VK: I do. The bill has really changed so many things in Uganda. About ten years ago, when we began organizing our movement, there was nothing like public dialogue, there was no debate about these issues, and the bill has generated that kind of debate. I read opinion editorials from people who are writing about this, and they are saying the Parliament should not pass this bill for a variety reasons. Three newspapers – including The Daily Monitor, where my interview appeared – are slowly trying to change the discourse on homosexuality through fair, balanced, and unprejudiced reporting.
So in a way, I think that we’ve managed to change public opinion about LGBT issues. I see more leaders coming up; it’s no longer just a few of us. Even within the LGBT community, there’s this sense that we cannot fight this while struggling in the closet, so people are coming out every other day.
Postscript
By Val Kalende
In a country where separation of church and state is almost non-existent, certain human rights are sacrificed at the altar of religion and power. The oppression of LGBT persons in Uganda is nothing but a hybrid of conservative beliefs that the church wants to protect and the selfish interests of politicians whose power rides on incriminating minorities. In a country where the President presides over Church functions and still donates money and cars to clergy so as to remain in power, it is unlikely that congregations will fail to protect his interests.
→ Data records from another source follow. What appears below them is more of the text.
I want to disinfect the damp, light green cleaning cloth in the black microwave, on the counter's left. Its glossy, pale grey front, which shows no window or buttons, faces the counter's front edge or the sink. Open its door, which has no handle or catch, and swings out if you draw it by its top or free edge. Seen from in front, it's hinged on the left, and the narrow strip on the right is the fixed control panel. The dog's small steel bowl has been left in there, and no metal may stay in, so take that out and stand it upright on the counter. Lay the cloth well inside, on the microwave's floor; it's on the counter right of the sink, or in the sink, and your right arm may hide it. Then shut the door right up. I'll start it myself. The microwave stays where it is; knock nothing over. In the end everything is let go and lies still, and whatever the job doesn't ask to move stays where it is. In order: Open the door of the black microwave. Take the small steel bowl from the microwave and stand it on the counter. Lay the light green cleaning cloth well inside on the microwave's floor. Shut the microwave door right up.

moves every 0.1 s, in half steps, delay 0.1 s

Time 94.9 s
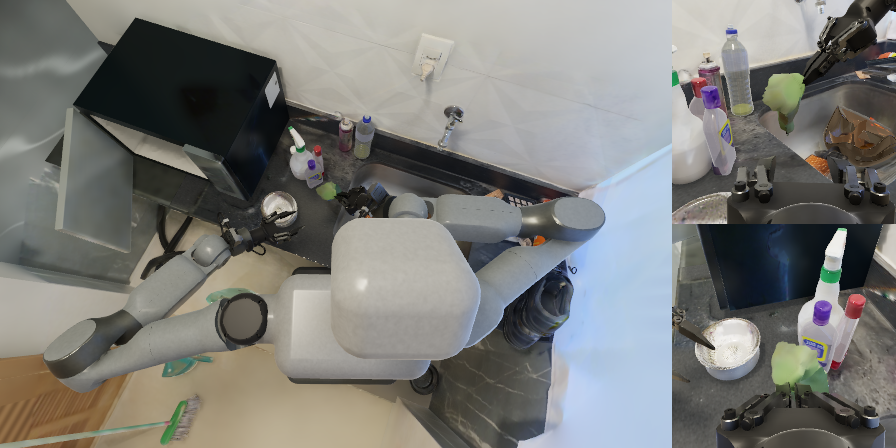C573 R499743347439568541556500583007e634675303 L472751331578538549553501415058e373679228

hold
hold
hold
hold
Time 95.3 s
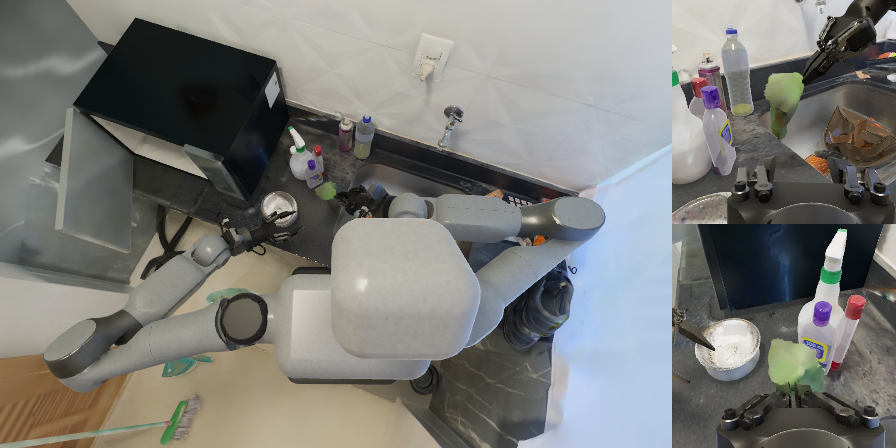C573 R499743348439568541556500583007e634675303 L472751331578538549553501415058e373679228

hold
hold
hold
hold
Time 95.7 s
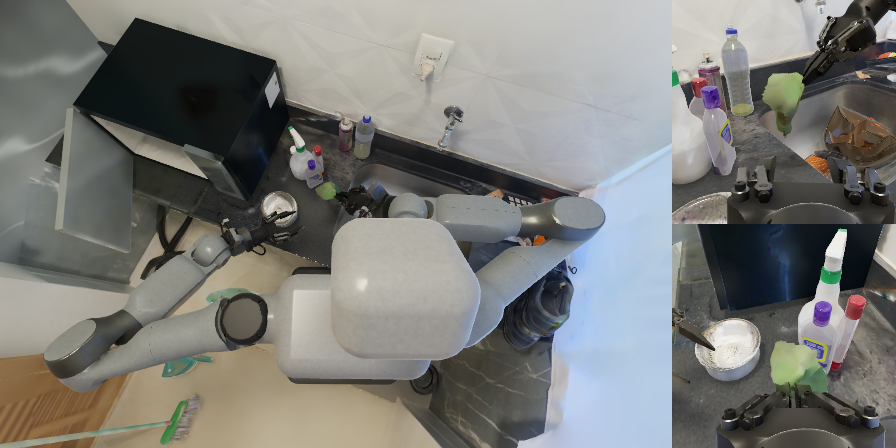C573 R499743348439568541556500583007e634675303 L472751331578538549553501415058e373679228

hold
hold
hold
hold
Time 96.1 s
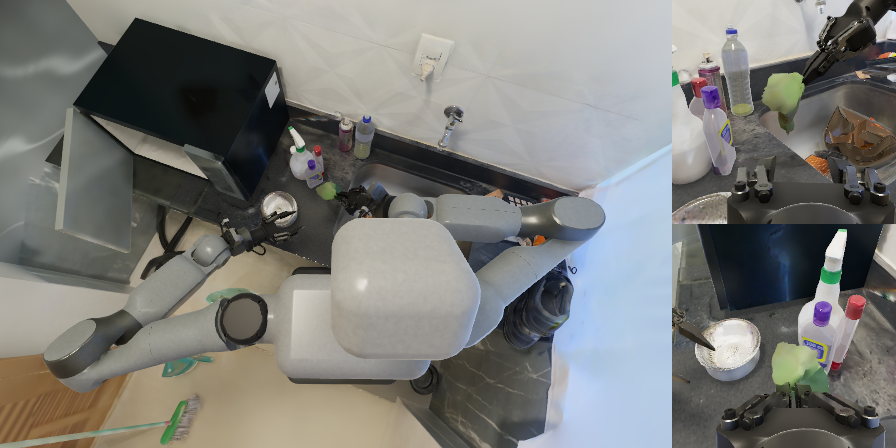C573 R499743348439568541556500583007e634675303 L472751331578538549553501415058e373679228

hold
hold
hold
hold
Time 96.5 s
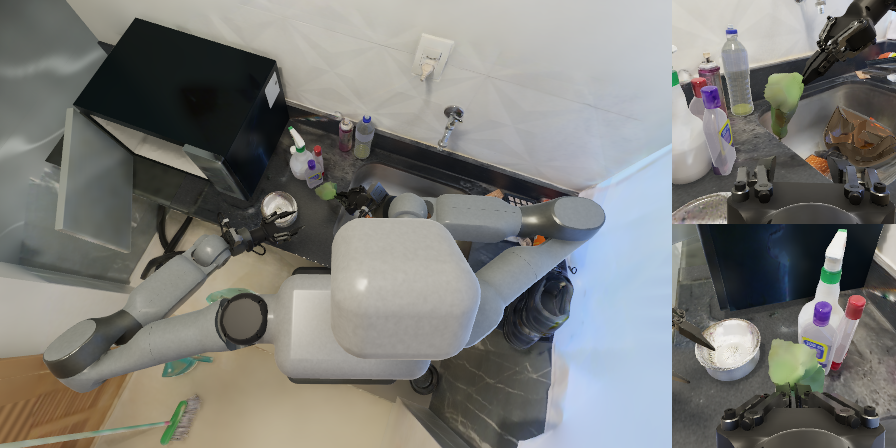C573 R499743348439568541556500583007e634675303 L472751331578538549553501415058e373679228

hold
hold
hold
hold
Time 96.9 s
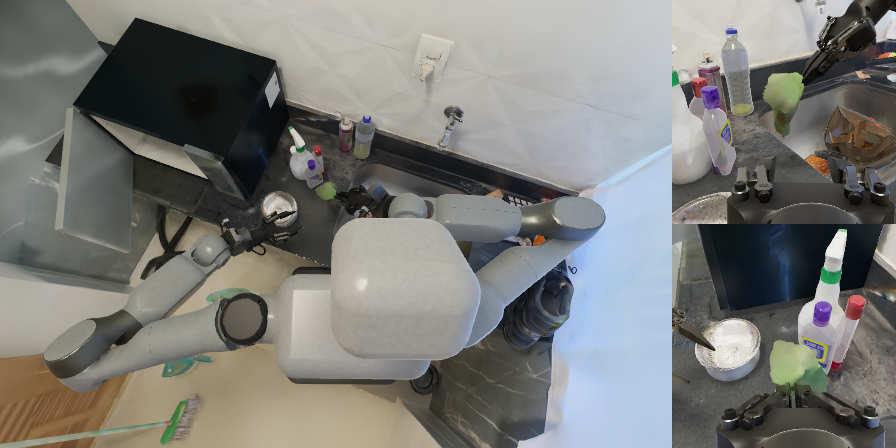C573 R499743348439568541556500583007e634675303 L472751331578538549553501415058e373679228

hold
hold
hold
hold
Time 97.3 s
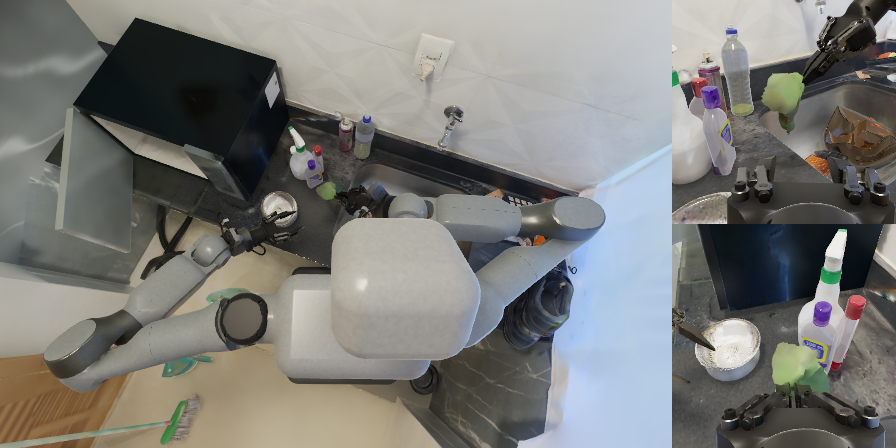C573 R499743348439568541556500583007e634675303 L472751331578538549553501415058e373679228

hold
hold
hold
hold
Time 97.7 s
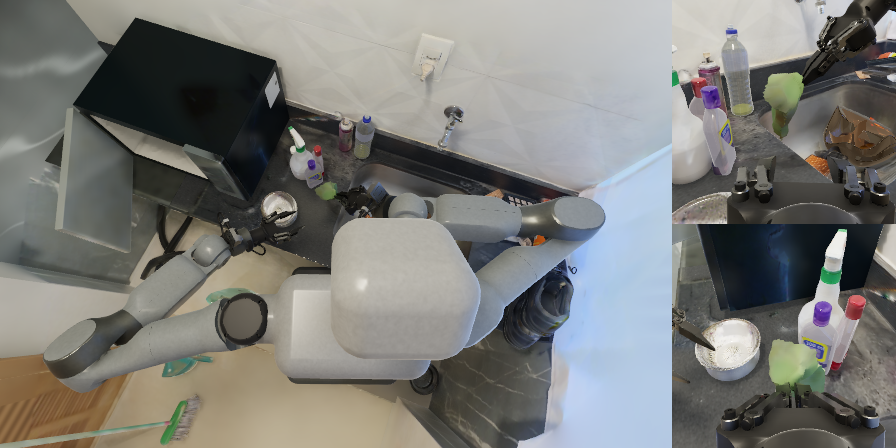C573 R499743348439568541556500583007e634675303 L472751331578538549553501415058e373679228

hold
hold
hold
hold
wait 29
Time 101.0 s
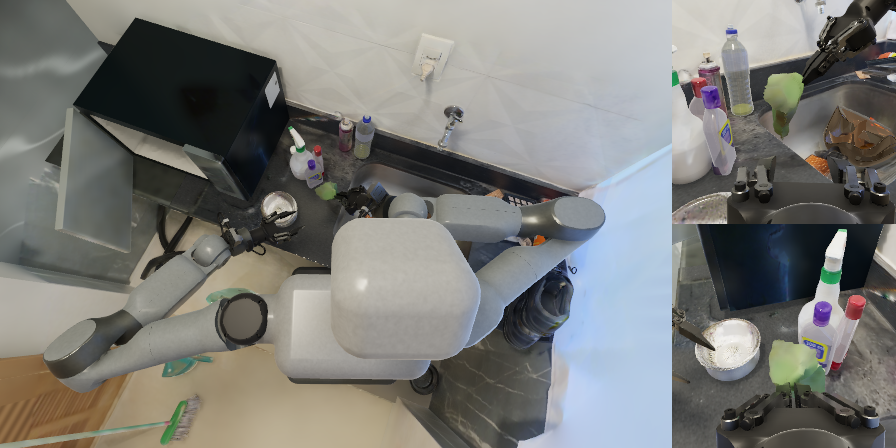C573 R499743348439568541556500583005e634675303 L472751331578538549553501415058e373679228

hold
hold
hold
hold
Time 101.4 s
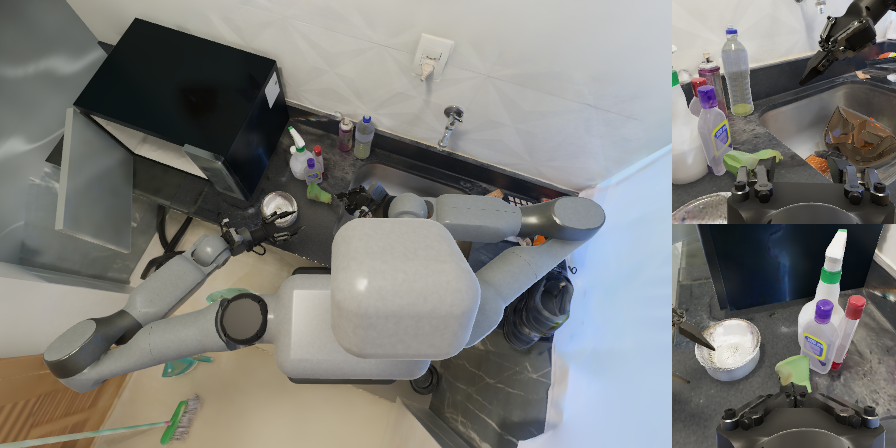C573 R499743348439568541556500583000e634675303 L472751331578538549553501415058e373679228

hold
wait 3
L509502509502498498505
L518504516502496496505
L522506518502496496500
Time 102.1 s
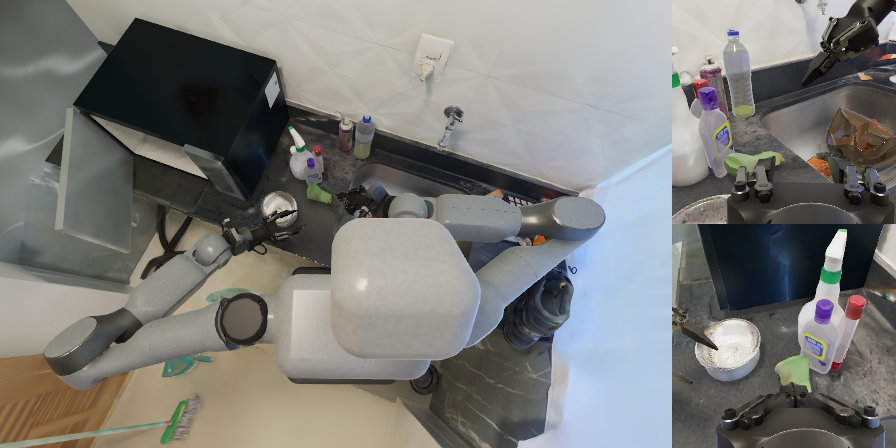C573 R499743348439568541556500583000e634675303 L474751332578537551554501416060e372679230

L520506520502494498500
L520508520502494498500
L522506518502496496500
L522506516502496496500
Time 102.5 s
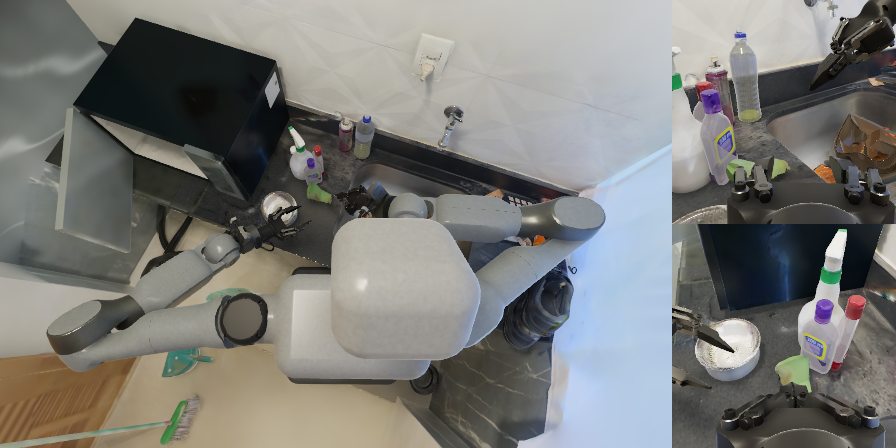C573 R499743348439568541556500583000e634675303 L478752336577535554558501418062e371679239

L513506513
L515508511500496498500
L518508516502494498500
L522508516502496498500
This is why, when the President distances his government from the Anti-Homosexuality Bill, he is shifting blame to clergy – because he understands that he has already bought them into pushing his political interests.
The president does not care what happens to LGBT citizens. I don’t even think he is interested in criminalizing them. The only thing he cares about is power. As long as his power is threatened – either by way of donors cutting aid, or Hillary Clinton calling him and chiding him into halting passage of the bill – he will promise it won’t become law. But he will also make someone else take the blame and intentionally keep the bill in limbo.
At the end of the day, no one is going to blame him for anything. And without discrediting our campaign and the support of our international partners, I have reason to believe that it’s not entirely our campaign that killed the bill in the 9th Parliament. The politics around this bill killed it and led us praise ourselves as if we are the reason the bill failed. But with Members of Parliament rebelling against the President over the oil debate, I am not sure how much President Museveni can continue to arm-twist Parliament to serve his political interests.
It may be a long time before clergy come to understand that they are under the spell of state politics and that theirs should be an approach of love and acceptance. Not oppression.